そんな彼女に外に出た後私は4人から離れて声をかけた。
「セリカ、今日は早く帰る事ってできないかな...?」
「はぁ?何言ってるのよ」
「ほら、親睦会的なものでもやろうかなーなんて...」
「そんなのやるわけないでしょ!いいからさっさと帰って!!」
そう私に言い捨てるとセリカは店に戻ってしまった。
「先生、セリカちゃんに何か用事でもあったんですか?」
「.....いや、何でもないよ。

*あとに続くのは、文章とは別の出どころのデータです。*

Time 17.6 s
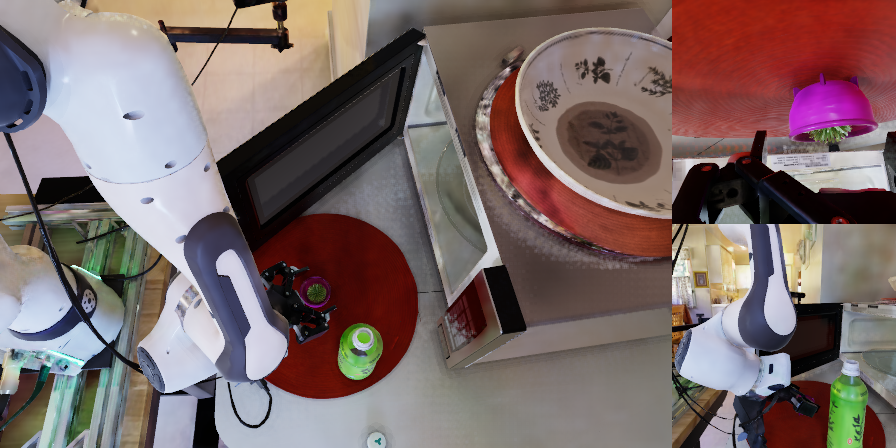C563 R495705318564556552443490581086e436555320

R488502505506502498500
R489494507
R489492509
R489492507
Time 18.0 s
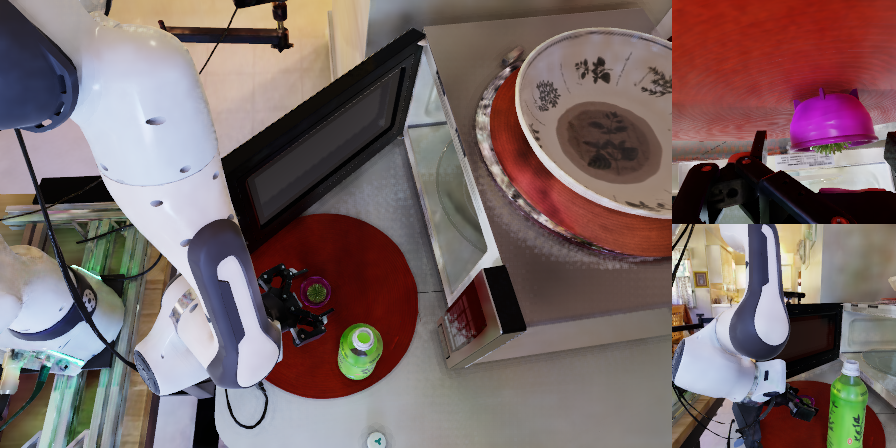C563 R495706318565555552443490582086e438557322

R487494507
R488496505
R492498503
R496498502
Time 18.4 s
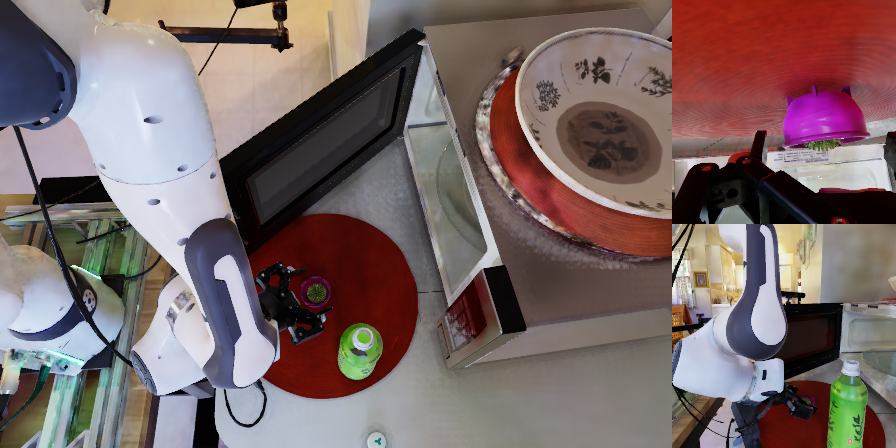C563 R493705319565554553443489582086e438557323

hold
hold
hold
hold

帰ろうか」
私はそう誤魔化し4人と共に帰路に着く中一人静かに思考し始める。
...セリカがヘルメット団に拉致されるのは今日の夜中、このバイト帰りの筈。
あの時と同じならば、翌日にアビドス砂漠でセリカを救出するという流れになるのだが....
....正直今の私は内心穏やかではなかった。
確かにこのまま流れ通りいけば、セリカを救う事は出来るだろう。
だが私の頭には、かつての彼女の嘆きが鮮明に思い出されていた。
”セリカが行方不明になった時....?”
あの時、シロコはあちらの世界のホシノ達を見て涙を流しながらそう言っていた。
私が意識を無くしてから起こったセリカの行方不明。
きっと彼女は、たった1人で何日もアビドス中を探し回ったのだろう。
吐き出したい気持ちを押し殺しながら、毎日、毎日。
そして...それでもセリカは見つからなかった。
もし、この世界の出来事があの頃と違っていたら?
あの時とは違いセリカが直ぐに見つからなかったら?
それで彼女達が、大切な生徒が悲しむのなら?
「せ、先生もしかして怒ってますか?」
「え?」
不意にそんな事をアヤネから言われ私は思わず彼女の方へ振り向くと、4人がこちらを不思議そうに見つめていた。
「うん、今の先生怖い顔してた」
「先生、どうかされたんですか....?」
彼女だけでなくシロコやノノミからも同じ様に言われてしまい、自分がよほど酷い顔をしていたと気づき謝罪する。
「大丈夫先生?何か嫌な事でもあったー?」
ホシノも私の顔を覗き込みながらそう尋ねてきたが、私はもう一度大丈夫だと笑顔を貼り付けながら話すとアビドス校舎へ戻る為に足を動かした。